Thursday the potential sale of the Chicago Stock Exchange to a Chinese group of investors was blocked. Regulators said that a lack of information of the potential buyers would hamper the regulators to properly monitor the exchange.
Exchange commission staff initially approved the sale of the privately owned exchange but the approval was put on hold for further review. Jay Clayton, a Trump appointee was a main factor of the decision. During the Trump’s campaign, he referenced the Chicago exchange on two occasions citing that it was an example of how jobs and wealth are leaving the US. One could surmise that this action to block the sale was steered by the Trump administration. The commission conducted an investigation regarding the potential owners. The buyers were not able to provide key information the commission requested and they were not willing to provide access to the owner’s books.

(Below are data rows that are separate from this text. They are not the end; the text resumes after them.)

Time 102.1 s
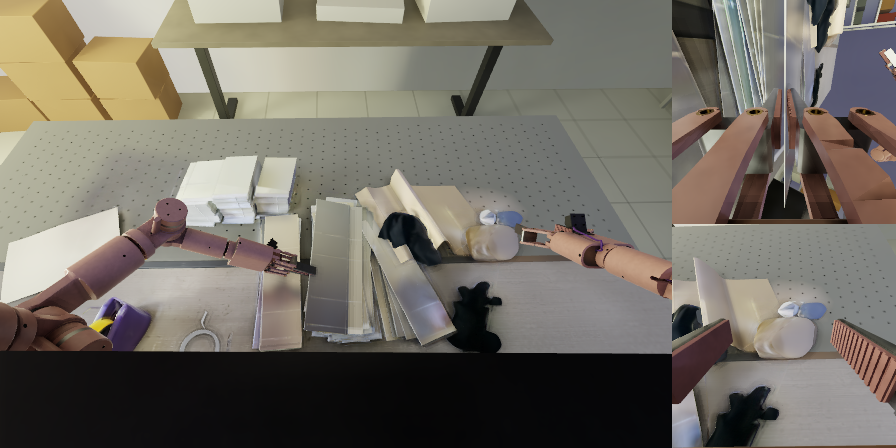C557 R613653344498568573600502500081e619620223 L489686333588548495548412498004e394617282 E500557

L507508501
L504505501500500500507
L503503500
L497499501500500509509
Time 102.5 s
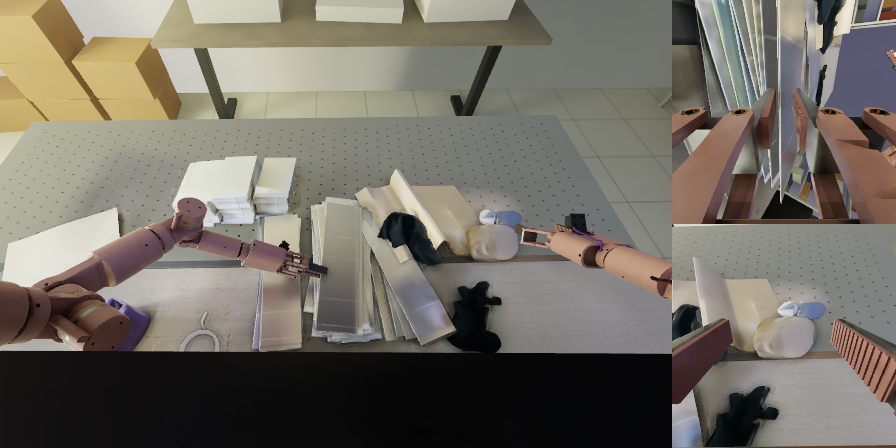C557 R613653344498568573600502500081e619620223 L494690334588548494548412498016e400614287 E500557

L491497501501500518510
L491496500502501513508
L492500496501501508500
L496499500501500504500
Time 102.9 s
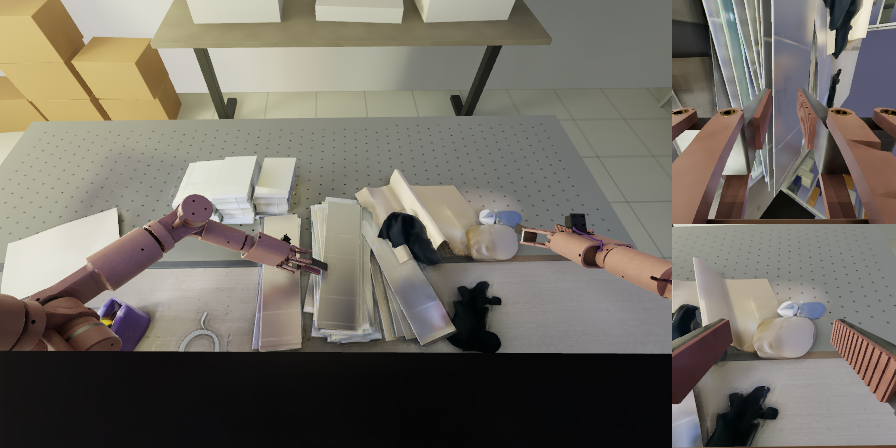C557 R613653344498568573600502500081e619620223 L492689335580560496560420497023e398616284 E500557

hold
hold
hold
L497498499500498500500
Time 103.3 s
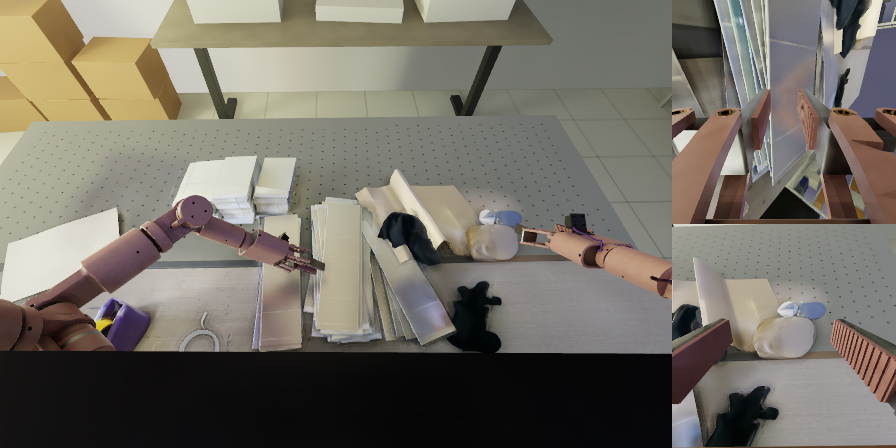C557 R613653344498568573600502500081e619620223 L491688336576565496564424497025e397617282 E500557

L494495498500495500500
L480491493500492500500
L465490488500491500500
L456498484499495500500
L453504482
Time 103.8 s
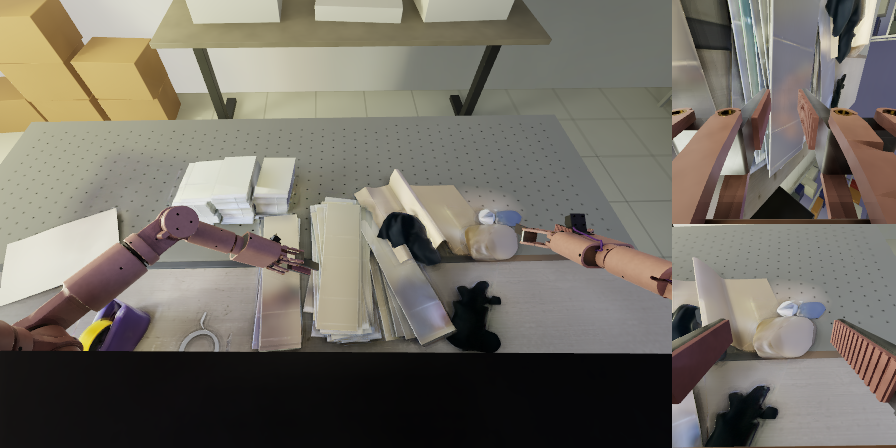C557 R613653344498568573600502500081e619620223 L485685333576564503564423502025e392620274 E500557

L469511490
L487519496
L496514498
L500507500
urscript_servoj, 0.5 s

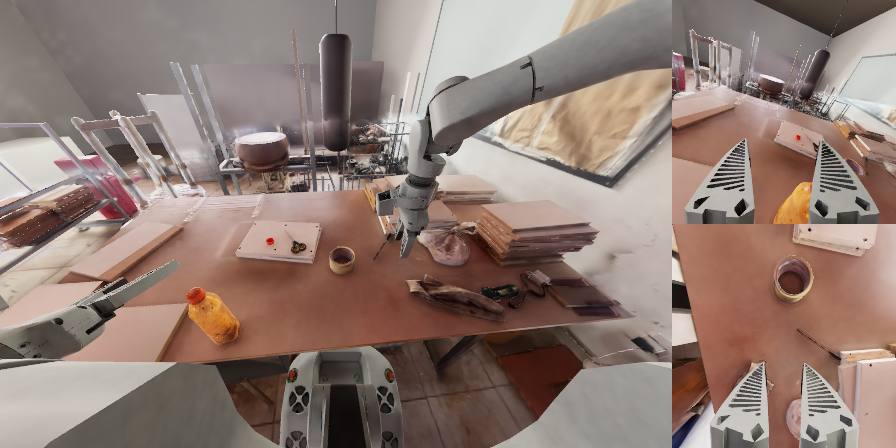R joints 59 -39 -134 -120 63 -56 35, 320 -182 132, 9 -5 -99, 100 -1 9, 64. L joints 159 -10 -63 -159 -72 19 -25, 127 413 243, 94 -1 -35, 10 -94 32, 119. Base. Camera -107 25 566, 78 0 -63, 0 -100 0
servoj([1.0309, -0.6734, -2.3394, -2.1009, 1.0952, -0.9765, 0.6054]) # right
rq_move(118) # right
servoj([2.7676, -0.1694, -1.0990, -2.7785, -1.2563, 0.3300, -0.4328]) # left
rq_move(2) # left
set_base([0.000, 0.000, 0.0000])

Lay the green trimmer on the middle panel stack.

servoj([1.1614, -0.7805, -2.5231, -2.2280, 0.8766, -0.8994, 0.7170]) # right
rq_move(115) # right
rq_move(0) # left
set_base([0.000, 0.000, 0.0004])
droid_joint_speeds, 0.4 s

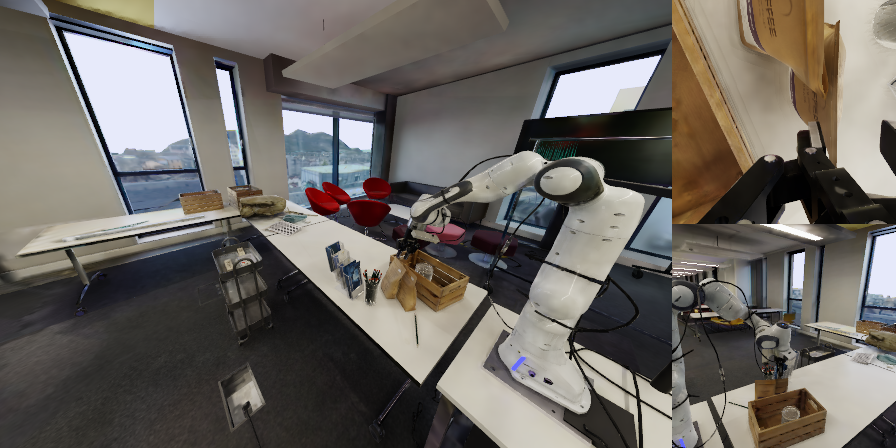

Lawmakers on both side of the aisle criticized the sale on the grounds that it would provide the Chinese government with access to the American financial markets. Also they had concerns over the ability of the commission’s ability to regulate and monitor the exchange with foreign owners.
The potential buyers were led by Chongging Casin Enterprise Group. The offered about $25 million in 2016. The group is a privately held company that invests in real estate development and financial holdings. They deny any affiliation with the Chinese government. The Casin group had long term plans of listing Chinese companies in the US and it had plans of building an exchange in China based on Chicago exchange’s technology.